Living on More Than $2 a Day Doesn’t Qualify As ‘Extreme Poverty’

"Coins" by Tax Credits licensed under CC BY 2.0
Coins” by Tax Credits licensed under CC BY 2.0

Source: Co.Exist

Poverty rates are at an all-time low, according to data from the NYU Development Research Institute that indicated only 10 percent of world population is living in ‘extreme poverty.’

The issue with this evaluation, as the Fast Coexist magazine pointed out, is that the evaluation is looking at today’s population of nearly 7 billion people, compared to years ago, when the planet had perhaps 1 billion. That would mean 700 million people today are considered to be living in “extreme poverty.”

Furthermore, “extreme poverty” is defined as living on $1.90 a day. Thus living on more than two dollars doesn’t qualify for extreme poverty.

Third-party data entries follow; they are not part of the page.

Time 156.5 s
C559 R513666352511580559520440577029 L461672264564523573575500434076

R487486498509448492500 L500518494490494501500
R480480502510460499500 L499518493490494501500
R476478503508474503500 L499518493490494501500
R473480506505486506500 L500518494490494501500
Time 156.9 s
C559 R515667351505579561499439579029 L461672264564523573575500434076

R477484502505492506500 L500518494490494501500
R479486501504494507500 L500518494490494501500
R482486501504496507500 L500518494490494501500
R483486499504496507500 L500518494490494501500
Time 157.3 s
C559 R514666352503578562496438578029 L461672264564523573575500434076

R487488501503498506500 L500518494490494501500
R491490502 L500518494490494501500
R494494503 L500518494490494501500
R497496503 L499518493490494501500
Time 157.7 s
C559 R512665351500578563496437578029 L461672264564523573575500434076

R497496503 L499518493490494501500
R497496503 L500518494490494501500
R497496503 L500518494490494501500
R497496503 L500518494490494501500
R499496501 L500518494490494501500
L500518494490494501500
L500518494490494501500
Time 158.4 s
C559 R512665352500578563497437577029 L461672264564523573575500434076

And in the US, this measurement should come across as more extreme since it is a quickly economically developed country, where two dollars cannot afford much. Yet millions in the US do live under $2 a day.

The magazine reported that according to a “National Poverty Center brief from 2012, ‘about 1.46 million U.S. households with about 2.8 million children were surviving on $2 or less in income per person per day in a given month,” and “about 866,000 households appear to live in extreme poverty across a full calendar quarter.”